The Educated Person Chapter 1
Five essential questions this semester • Who is the educated person? • What is worth knowing? • What is learning? • What is good teaching? • What is the role of school in society?
Who is the Educated Person? • Varies across cultures and times • Schooled versus Educated • Great knowledge meant having great virtue (Plato) • Greater concern for “good breeding” and wisdom in everyday affairs (John Locke) • “Wide awakeness” and open to experience (Maxine Greene)
What is worth knowing? • Questions about curriculum, the subject matter of education • Perhaps not so much what should we include…as what should we leave out? • How are learning and teaching linked? • The role of school in society… transmissive?, transformative?, compensatory?

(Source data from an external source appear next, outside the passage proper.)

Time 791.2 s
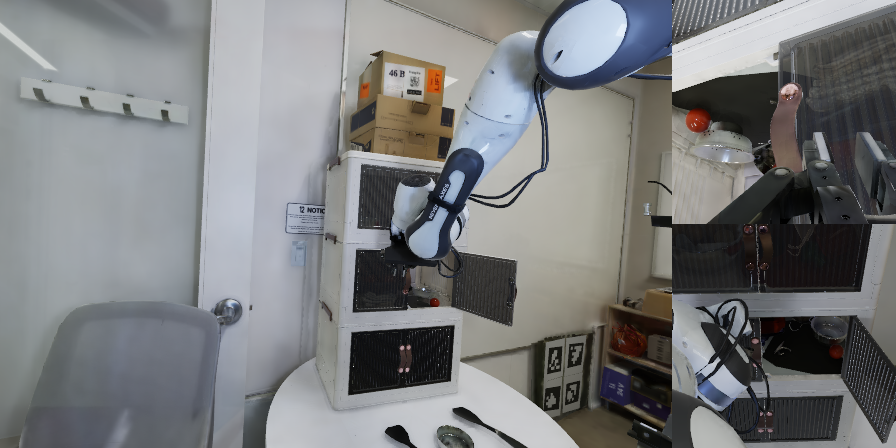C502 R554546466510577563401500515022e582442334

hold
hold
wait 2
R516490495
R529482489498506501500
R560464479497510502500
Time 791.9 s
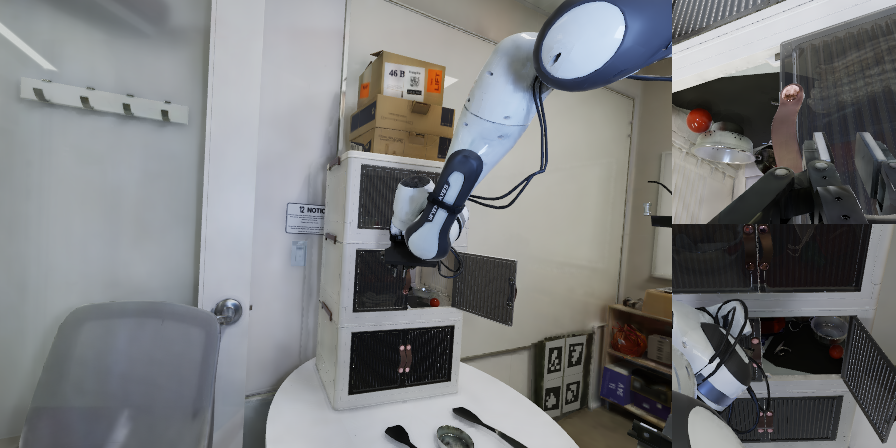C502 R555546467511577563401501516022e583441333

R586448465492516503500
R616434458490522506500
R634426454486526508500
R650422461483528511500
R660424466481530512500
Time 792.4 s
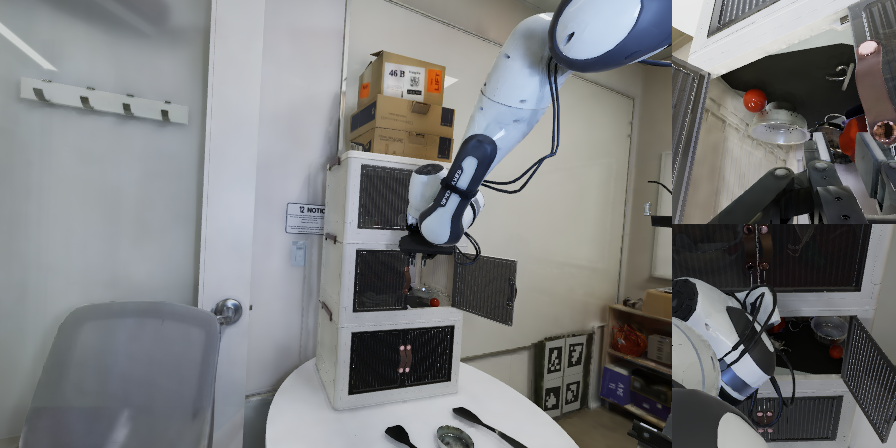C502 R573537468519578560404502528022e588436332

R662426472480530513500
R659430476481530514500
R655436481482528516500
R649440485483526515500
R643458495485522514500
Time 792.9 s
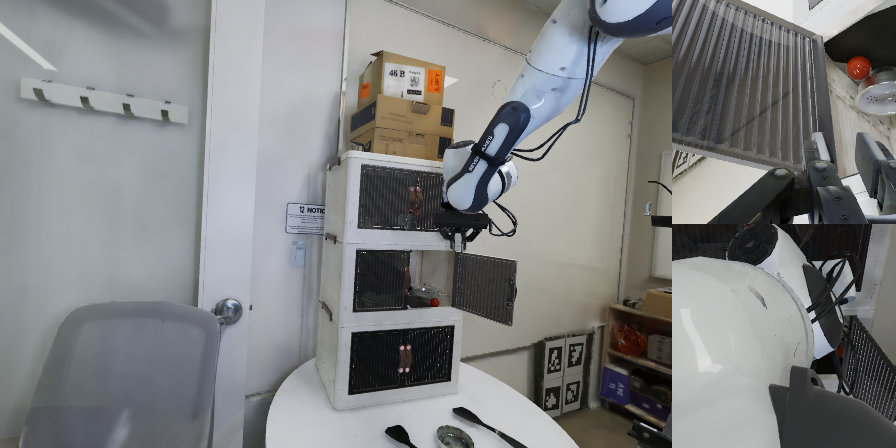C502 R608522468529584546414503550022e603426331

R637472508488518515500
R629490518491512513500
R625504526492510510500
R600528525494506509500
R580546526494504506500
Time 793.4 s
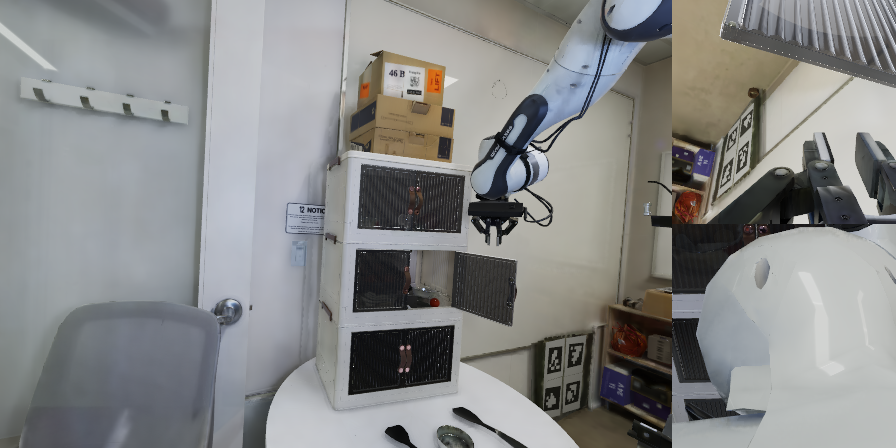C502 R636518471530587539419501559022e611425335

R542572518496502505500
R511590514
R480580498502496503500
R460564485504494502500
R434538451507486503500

Guiding Principles on the Nature and Purpose of Education • Education is a moral enterprise. • Education is a political enterprise. • Public schools are linked to the social, cultural, and economic conditions of the societies and communities in which they find themselves. • The ultimate aim of public education is the improvement of life on earth for all its people.

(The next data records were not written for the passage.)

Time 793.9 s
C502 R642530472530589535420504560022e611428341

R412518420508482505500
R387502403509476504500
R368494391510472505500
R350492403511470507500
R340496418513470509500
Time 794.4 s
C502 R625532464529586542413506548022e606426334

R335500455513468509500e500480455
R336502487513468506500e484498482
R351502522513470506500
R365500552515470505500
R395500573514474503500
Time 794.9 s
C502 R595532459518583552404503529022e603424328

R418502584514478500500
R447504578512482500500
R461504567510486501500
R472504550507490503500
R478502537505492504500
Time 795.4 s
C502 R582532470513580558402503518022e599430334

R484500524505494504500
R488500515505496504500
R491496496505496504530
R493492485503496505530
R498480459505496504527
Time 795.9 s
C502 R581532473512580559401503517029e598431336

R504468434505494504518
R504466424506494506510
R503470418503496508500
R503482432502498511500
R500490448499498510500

Guiding Principles • American schoolchildren benefit from the increasingly rich cultural and linguistic variety in their classrooms. • Knowledge is socially constructed. • Teaching and learning are reciprocal and interdependent processes. • Teaching and learning are also independent processes.
Guiding Principles • Teaching strategies and materials are less important to good teaching than the teacher himself/herself. • The hidden curriculum is as much, if not more, important to children’s futures as the stated, written curriculum. • Teachers are agents of personal and social change. • Teaching is the noblest of professions.